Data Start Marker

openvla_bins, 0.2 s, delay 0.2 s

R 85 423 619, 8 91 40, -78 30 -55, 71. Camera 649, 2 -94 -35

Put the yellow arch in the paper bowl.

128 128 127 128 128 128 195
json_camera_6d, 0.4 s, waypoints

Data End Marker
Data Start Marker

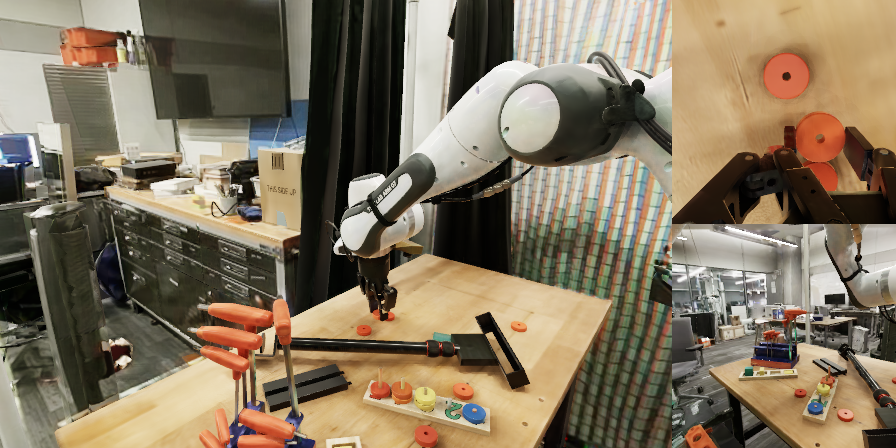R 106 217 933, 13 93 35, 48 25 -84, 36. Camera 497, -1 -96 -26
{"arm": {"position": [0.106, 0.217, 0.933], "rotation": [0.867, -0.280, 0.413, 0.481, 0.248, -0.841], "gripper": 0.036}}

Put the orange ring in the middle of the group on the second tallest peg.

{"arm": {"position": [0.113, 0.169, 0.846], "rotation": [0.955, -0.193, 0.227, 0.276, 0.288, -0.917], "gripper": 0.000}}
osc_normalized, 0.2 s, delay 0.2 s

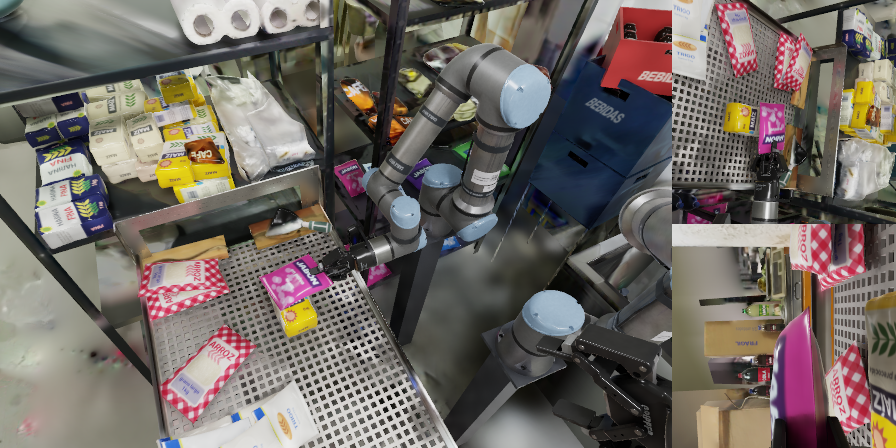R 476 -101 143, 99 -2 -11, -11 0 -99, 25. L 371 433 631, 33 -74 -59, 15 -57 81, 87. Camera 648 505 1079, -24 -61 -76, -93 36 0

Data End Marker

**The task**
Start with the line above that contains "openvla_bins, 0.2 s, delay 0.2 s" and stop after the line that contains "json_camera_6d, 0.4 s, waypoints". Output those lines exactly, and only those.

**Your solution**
openvla_bins, 0.2 s, delay 0.2 s

R 85 423 619, 8 91 40, -78 30 -55, 71. Camera 649, 2 -94 -35

Put the yellow arch in the paper bowl.

128 128 127 128 128 128 195
json_camera_6d, 0.4 s, waypoints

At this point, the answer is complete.